Укалывая Аликс, девочек и даже маленького Алёшу, maman лихо попадает в его больные места. И не знает он, как успокоить штурм её упрёков: никогда не мог он найти нужных фраз, чтоб она поняла его, потому что с детства в её власти, любит её и боится, а maman, отлично это сознавая, ещё больше играет на его чувствах, будто он старая расстроенная гитара с тонкими, слабыми струнами.
Но Боже упаси укорить в чём-то её саму – она тут же начинает плакать. Слёзы матери и жены ему невыносимы.
Он придумал такую уловку – задавать ей вопросы о её жизни:
Когда ты выезжала в театр? Как здоровье госпожи Н.? Какую новую книгу ты прочла?
Тогда она переключалась, а с его сердца срывался камень.
– Что ж, изволь Ники, – переводя дух, и, воткнув в песок аллеи кружевной зонтик, как копьё, maman остановилась. У её ног вертелась и тявкала японская собачка. – Читаю Карла Маркса.
– Маркс? Тот самый? – он расплылся в изумлении, – Немецкий коммунист?
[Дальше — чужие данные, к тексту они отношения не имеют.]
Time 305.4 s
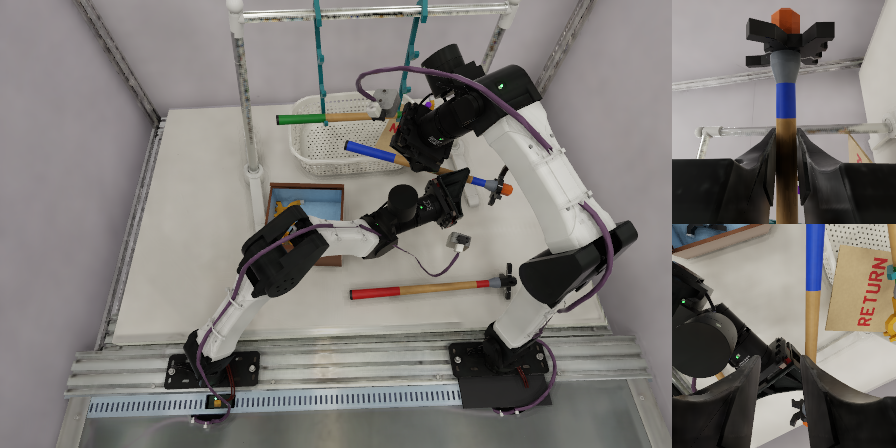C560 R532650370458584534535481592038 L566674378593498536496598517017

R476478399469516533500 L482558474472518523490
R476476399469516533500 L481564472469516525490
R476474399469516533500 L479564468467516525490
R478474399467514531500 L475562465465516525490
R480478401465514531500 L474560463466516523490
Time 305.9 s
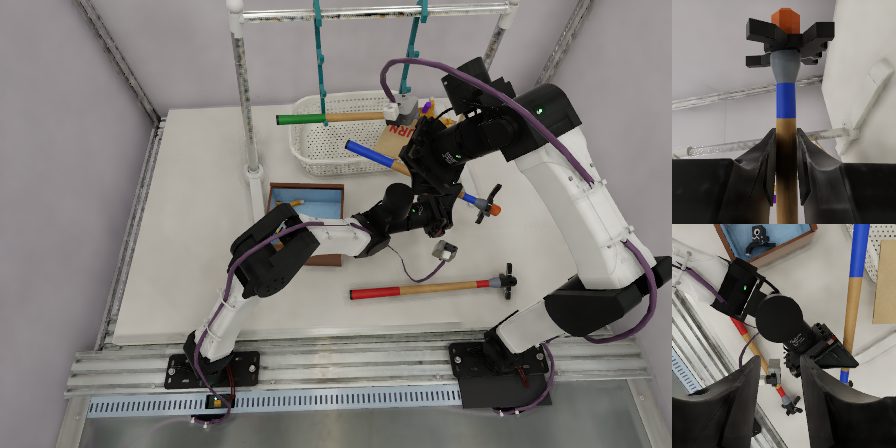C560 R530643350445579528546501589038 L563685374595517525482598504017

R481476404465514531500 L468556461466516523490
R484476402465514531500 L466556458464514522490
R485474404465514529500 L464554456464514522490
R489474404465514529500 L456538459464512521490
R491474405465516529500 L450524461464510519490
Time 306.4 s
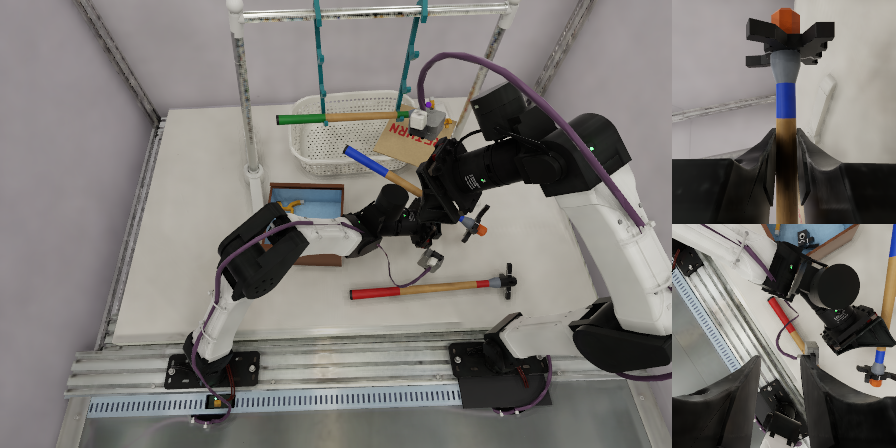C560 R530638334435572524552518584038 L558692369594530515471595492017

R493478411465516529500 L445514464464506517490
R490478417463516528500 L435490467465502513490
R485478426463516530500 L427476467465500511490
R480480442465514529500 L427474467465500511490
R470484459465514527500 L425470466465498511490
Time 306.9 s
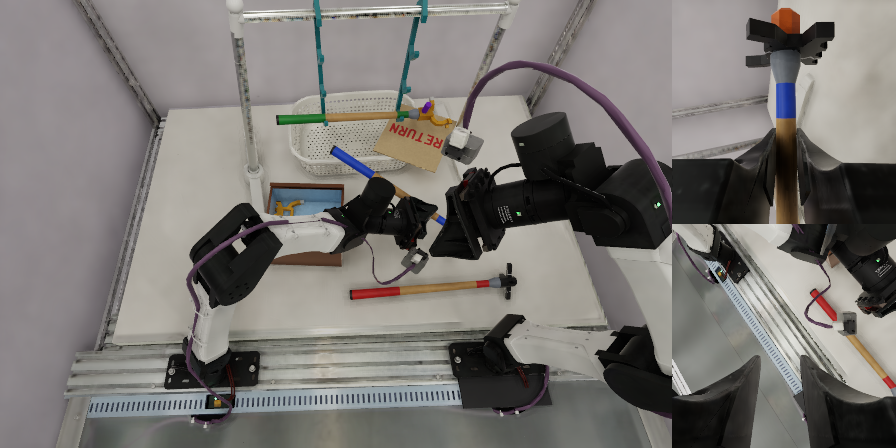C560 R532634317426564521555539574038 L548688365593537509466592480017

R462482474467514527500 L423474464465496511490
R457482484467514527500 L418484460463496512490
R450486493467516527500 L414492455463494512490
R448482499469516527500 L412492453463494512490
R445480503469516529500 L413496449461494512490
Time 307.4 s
А зачем?
– Один друг посоветовал, – многозначительно поглядела она на сына, – ничего особенного. Твой отец излагал такое более доступным языком. Все подобные учения созданы для того, чтоб нанести вред России.
– А я бы не прочь ознакомиться.
Надо было что-то ей ответить. Сейчас он рад – заговорив о другом, она оставила его семью в покое, а значит, сегодня ему больше не испортят настроение.